According to the trial transcript, after the above testimony, Detective Lammers continued to speak, saying, ". . . which we interviewed him just prior to interviewing Traveon, and they gave just about the same story of the incidents that happened that night when Thad Hardin was killed." See Transcript of Trial, Doc. 19, Ex. P, p. 469. Defense counsel then moved on to questioning Detective Lammers about his search of petitioner's apartment and car. Neither defense counsel nor the state's attorney asked any more questions of Detective Lammers about Traveon Hunter's prior statement to the police, or about Willis Parram's statement. See Transcript of Trial, Doc. 19, Ex. P, pp. 469-479.
Respondent argues that two aspects of petitioner's first ground are procedurally defaulted. First, his claim that his due process right to a fair trial was violated by Detective Lammers' testimony is procedurally defaulted because petitioner did not fairly present a due process argument to the state courts for one full round of consideration. Similarly, he failed to argue in state court that counsel was ineffective in failing to move for a mistrial.
A habeas petitioner must "fairly present" the constitutional basis of his argument at each step of the state process. This requirement is not met if the state court judge must go outside the "four corners" of petitioner's pleadings to understand the nature and basis of his argument. Lockheart v. Hulick, 443 F.3d 927, 929 (7th Cir. 2006), citing Baldwin v. Reese, 124 S.Ct. 1237 (2004).

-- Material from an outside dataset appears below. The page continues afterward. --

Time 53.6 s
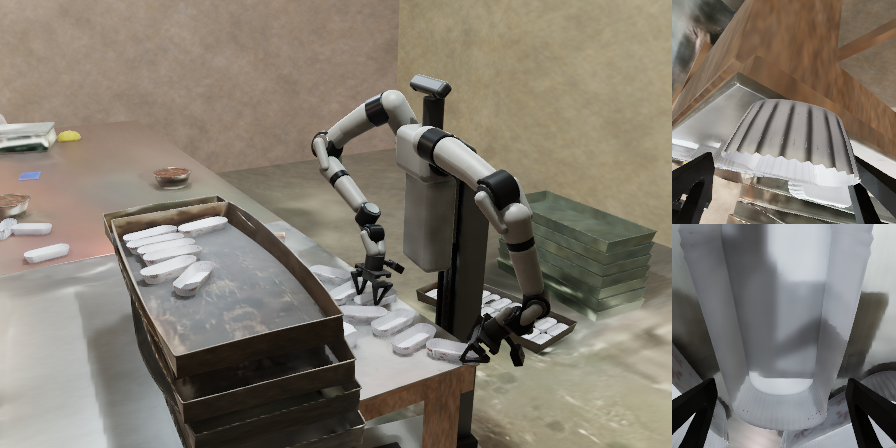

Fair presentment requires presenting both the operative facts and the controlling legal principles to the state courts. Verdin v. O'Leary, 972 F.2d 1467, 1474 (7th Cir. 1992). The Seventh Circuit has adopted a four-part test for fair presentment:
Ellsworth v. Levenhagen, 248 F.3d 634, 639, (7th Cir. 2001), citing Verdin, 972 F.2d at 1473-1474.
Petitioner did not fairly present his due process claim to the state courts for one full round of consideration. Due process was not explicitly invoked in connection with counsel's examination of Detective Lammers. Petitioner's state court pleadings did not cite any federal cases analyzing due process in this context, or any state cases which applied a due process analysis to similar facts. The claim was not framed in terms which would call to mind a due process claim in addition to an ineffective assistance of counsel claim. The closest petitioner came was to refer to a "fair trial." However, "bare allegations" that defendant was denied a fair trial do not constitute fair presentment of a due process claim. Verdin, 972 F.2d at 1475.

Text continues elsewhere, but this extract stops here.